The Omen 

Directed by John Moore

In our End Times culture it only makes sense that Rupert Murdoch-owned Twentieth Century Fox would reuse one of their own reactionary moneymakers to further stoke the fires of eschatological fear. The original Omen successfully exploited religious superstition for its scares, but the film’s Book of Revelations preposterousness has also long been overshadowed by Rosemary’s Baby and The Exorcist, the unjustly more iconic late-60s to mid-70s demonic child horror movies. If the almost entirely faithful remake works, then, it also leaves one slightly unsatisfied enough to want to (re)discover the Richard Donner 1976 masterpiece — and thus John Moore’s “update” isn’t entirely superfluous.

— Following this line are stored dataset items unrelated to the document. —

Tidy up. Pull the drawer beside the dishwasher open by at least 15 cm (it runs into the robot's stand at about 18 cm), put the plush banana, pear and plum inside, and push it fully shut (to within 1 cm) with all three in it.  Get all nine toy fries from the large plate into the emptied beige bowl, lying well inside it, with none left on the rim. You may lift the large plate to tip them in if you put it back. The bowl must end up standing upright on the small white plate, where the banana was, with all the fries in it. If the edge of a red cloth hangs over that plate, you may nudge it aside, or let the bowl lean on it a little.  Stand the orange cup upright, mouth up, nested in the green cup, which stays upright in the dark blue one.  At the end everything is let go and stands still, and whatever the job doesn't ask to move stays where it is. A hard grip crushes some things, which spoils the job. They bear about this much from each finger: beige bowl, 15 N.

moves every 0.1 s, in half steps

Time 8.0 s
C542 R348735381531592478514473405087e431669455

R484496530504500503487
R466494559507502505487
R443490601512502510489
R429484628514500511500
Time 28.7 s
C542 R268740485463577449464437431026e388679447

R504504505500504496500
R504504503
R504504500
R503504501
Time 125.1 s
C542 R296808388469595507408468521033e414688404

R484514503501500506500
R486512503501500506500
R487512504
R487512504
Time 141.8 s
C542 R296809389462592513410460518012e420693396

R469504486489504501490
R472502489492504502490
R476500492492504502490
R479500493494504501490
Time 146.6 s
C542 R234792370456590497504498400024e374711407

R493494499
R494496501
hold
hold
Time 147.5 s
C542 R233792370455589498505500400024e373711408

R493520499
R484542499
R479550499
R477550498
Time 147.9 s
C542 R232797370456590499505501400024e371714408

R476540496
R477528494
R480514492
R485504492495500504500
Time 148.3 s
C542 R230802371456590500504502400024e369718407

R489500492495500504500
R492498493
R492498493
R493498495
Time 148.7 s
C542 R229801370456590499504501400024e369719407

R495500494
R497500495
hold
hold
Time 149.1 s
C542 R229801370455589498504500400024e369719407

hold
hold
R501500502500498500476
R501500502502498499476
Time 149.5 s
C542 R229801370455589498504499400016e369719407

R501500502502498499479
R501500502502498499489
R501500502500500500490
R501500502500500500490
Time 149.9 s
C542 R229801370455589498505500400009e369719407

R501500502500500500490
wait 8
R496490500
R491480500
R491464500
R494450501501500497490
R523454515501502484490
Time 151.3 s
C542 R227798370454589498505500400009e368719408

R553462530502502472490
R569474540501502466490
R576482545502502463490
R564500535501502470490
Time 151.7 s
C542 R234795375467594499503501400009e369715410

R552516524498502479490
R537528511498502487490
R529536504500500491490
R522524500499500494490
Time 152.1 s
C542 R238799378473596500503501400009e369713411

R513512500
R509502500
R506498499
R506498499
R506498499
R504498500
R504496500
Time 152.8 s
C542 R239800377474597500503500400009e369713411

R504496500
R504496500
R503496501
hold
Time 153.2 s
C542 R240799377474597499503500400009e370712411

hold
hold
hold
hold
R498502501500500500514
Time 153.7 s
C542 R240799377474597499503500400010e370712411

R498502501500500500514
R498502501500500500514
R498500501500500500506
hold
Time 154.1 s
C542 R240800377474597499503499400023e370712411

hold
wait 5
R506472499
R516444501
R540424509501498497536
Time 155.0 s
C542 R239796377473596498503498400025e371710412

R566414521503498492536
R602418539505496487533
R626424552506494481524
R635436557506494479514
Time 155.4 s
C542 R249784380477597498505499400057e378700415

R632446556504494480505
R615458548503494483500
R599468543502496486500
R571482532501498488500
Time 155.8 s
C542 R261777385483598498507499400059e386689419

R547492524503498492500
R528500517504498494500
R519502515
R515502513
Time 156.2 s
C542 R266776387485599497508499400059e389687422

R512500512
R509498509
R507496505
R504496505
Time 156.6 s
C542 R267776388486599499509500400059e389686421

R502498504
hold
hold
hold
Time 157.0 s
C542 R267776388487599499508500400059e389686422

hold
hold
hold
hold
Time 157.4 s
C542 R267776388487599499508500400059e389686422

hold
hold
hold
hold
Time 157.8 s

It’s also quite excellent in a workmanlike manner. Knowing enough not to disturb the original’s tense narrative build and haunting atmosphere, screenwriter David Seltzer and Moore stick with the elements that make the story of an American diplomat who unwittingly adopts the son of the devil genuinely unsettling. The violent, sometimes shocking set-pieces may be rushed and the actors (aside from a delightfully wicked turn by Rosemary’s Mia Farrow as Satan’s favorite nanny) less convincing, but it’s all there — the birthday party suicide, the impaled priest, the creepy kid — playing on your primitive nightmares like a perfectly delivered church sermon.

The only controversial addition is a prelude aligning the advent of the Antichrist to recent large-scale tragedies, 9/11 and Hurricane Katrina included. Whether tasteless or not, accounting for such politically charged events in purely biblical terms evokes the Bushist doctrine of Manichean ignorance even more strongly than the simple existence of a millennial Omen remake. Perhaps the film’s suggestion that the Antichrist will use politics — in particular, the presidency — for his rise to power evens things out.